Keepstore should also support a verbose or debugging logging mode that logs authentication failures, to make it easier to debug problems with data manager tokens etc.

Actions #2

Updated by Tom Clegg over 9 years ago

  • Description updated (diff)
Actions #3

Updated by Tim Pierce over 9 years ago

  • Target version changed from 2014-10-29 sprint to Arvados Future Sprints
Actions #4

Updated by Tom Clegg over 9 years ago

  • Assigned To deleted (Tim Pierce)
Actions #5

Updated by Tom Clegg over 9 years ago

  • Target version changed from Arvados Future Sprints to 2014-11-19 sprint
Actions #6

Updated by Tom Clegg over 9 years ago

  • Story points changed from 0.5 to 1.0
Actions #7

Updated by Tom Clegg over 9 years ago

  • Assigned To set to Radhika Chippada
Actions #8

Updated by Ward Vandewege over 9 years ago

  • Story points changed from 1.0 to 2.5
Actions #9

Updated by Tom Clegg over 9 years ago

ResponseWriter doesn't let you read the response status code later, but you could wrap it with a LoggingResponseWriter that does:

https://groups.google.com/forum/#!topic/golang-nuts/fxUz5WK6Hek

Actions #10

Updated by Tom Clegg over 9 years ago

  • Subject changed from [Keep] consistent logging for Keep requests to [Keep] consistent logging for keepstore requests
Actions #11

Updated by Tim Pierce over 9 years ago

Capturing the informal review we just did face-to-face at d4224bfe:

  • The WrapRESTRouter code could wrap the mux.Router directly inside MakeRESTRouter, and remove the need for any other code to know it needs to wrap the router in order to add logging.
  • The loggingWriter should make a copy of the data that it's being passed and not just store a reference to the slice. If we only care about the first 200 bytes of the response anyway, this could be something like:
type LoggingResponseWriter struct {
    data bytes.Buffer
    status int
    http.ResponseWriter
}

func (w *LoggingResponseWriter) Write(data []bytes) {
    if w.data.Len() < 200 {
        w.Write(data)
    }
    w.ResponseWriter.Write(data)
}

I had some worries about the way this code embeds http.ResponseWriter but after reviewing the docs more closely I'm comfortable that you're right. That's a nice approach.

Actions #12

Updated by Tim Pierce over 9 years ago

Reviewing at 0e5dfbb

This looks great. A couple of suggestions for organizing the code:

Let's put router_wrapper.go into its own package:
  • say, services/keepstore/router (so it can be imported as git.curoverse.com/arvados.git/services/keepstore/router
  • call the router type LoggingRouter instead of RESTRouterWrapper
  • rename MakeRESTRouterWrapper to New (so a program which has imported the router package invokes it as router.New()

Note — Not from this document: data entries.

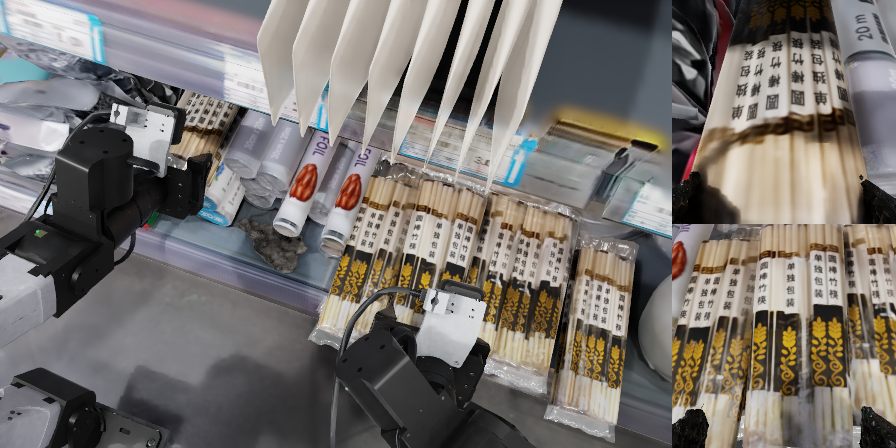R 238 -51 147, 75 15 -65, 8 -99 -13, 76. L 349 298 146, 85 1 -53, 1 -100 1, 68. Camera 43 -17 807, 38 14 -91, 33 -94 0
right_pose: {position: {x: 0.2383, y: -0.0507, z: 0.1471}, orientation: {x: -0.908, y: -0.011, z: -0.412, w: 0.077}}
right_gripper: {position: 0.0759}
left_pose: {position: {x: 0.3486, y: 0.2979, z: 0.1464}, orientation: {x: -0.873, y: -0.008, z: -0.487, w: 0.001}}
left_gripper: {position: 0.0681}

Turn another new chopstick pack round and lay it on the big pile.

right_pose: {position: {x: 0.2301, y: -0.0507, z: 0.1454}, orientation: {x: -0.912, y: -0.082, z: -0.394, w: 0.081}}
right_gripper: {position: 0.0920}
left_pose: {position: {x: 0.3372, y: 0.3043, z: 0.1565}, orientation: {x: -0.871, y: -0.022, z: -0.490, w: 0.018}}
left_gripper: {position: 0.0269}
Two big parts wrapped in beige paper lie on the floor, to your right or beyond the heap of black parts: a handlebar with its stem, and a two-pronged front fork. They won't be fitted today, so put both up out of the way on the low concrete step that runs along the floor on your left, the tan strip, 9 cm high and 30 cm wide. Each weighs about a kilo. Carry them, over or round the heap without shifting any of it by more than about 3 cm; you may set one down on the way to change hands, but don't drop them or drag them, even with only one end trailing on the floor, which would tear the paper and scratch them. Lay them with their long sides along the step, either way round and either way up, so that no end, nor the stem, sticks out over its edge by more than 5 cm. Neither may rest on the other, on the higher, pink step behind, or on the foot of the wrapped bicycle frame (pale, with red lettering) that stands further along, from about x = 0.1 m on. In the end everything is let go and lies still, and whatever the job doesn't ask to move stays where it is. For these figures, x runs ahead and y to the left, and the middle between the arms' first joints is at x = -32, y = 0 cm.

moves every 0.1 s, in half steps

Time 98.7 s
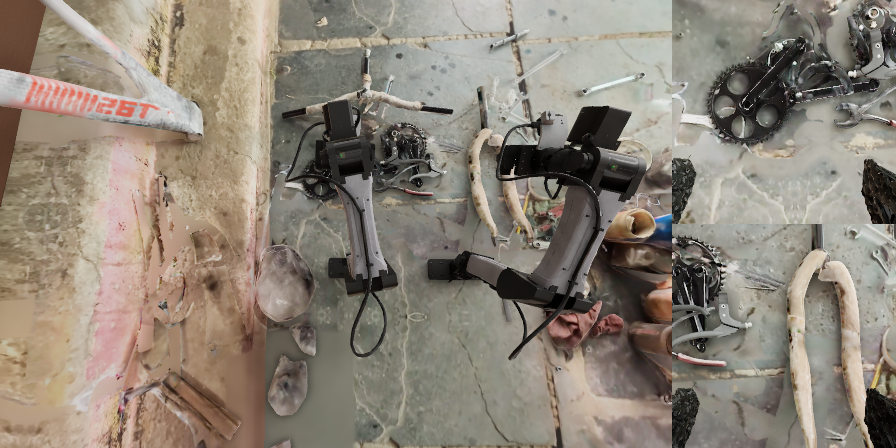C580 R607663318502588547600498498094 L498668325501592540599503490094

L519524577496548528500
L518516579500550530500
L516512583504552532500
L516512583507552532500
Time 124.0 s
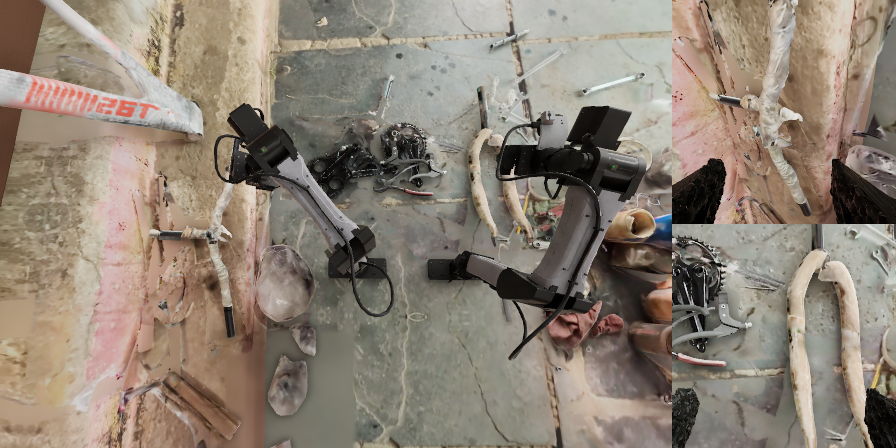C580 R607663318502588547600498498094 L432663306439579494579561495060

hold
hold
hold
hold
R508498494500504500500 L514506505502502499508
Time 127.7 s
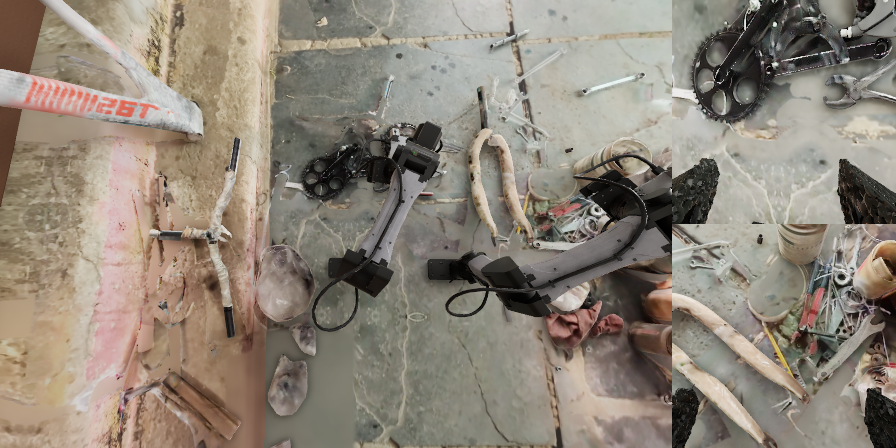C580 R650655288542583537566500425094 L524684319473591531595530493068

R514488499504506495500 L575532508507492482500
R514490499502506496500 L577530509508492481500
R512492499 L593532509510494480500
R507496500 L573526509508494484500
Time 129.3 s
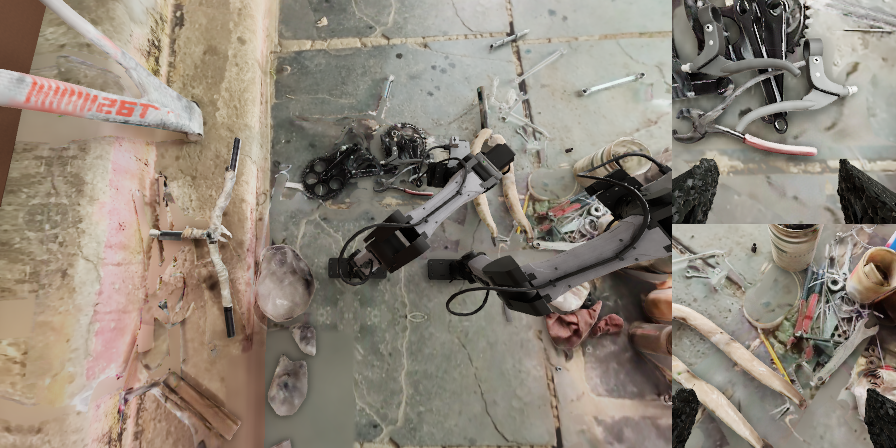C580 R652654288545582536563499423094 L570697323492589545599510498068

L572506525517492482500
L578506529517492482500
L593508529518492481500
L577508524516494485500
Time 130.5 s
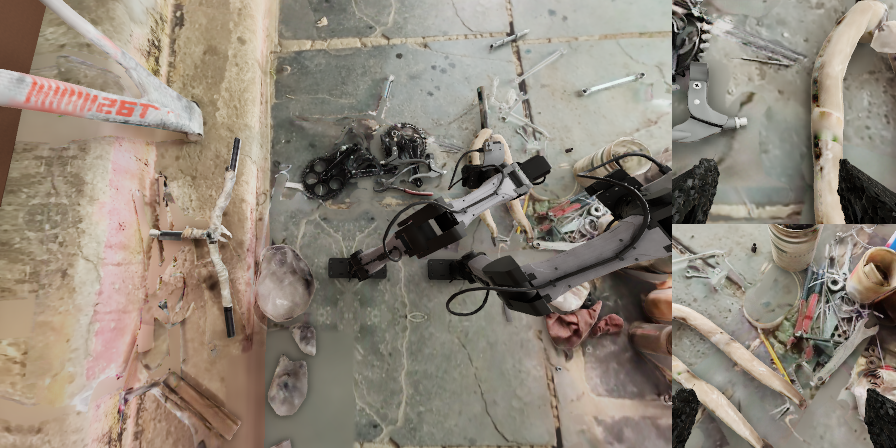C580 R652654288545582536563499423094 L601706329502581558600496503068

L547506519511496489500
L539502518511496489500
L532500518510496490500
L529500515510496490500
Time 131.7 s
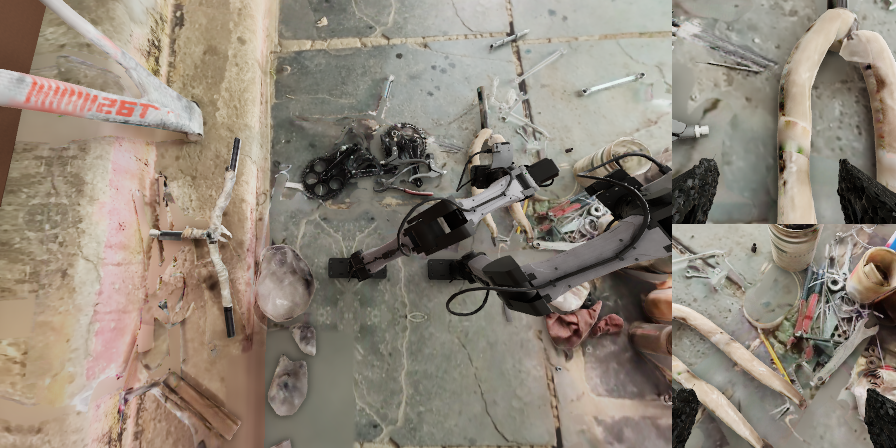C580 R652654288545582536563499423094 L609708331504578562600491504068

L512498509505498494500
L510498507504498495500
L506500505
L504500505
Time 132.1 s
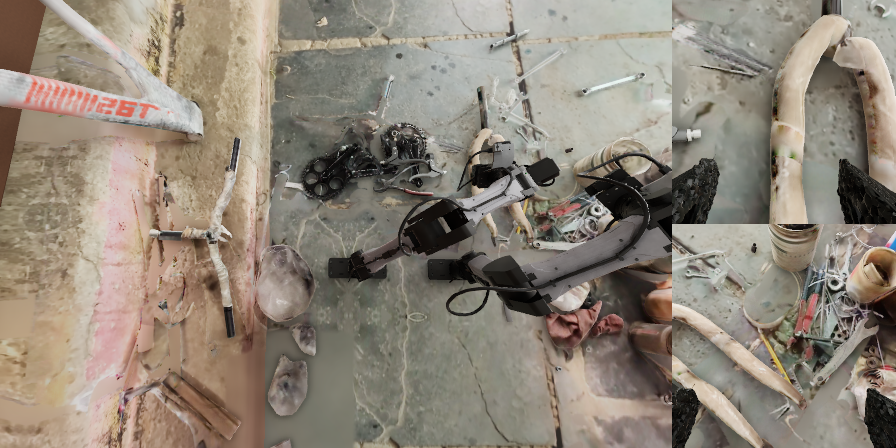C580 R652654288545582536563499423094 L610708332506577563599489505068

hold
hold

That makes it easier to untangle this package when we want to import it into another Keep package, and also helps to explain what it is that we're doing with the router. LoggingRouter is more descriptive than RESTRouterWrapper.

Defining methods on a pointer to a struct rather than on the struct itself tends to make the code more consistent. There's a strong convention for doing this with struct types in particular. See https://golang.org/doc/effective_go.html#pointers_vs_values for more details. I'd like to follow this when there isn't a strong reason not to, i.e.:

func (wrapper *RESTRouterWrapper) ServeHTTP(resp http.ResponseWriter, req *http.Request) {

instead of

func (wrapper RESTRouterWrapper) ServeHTTP(resp http.ResponseWriter, req *http.Request) {

(Consequently, MakeRESTRouterWrapper should also return *RESTRouterWrapper)

Actions #13

Updated by Radhika Chippada over 9 years ago

Tim, addressed all your feedback, except the first one about moving the Logging router into its own package named "router".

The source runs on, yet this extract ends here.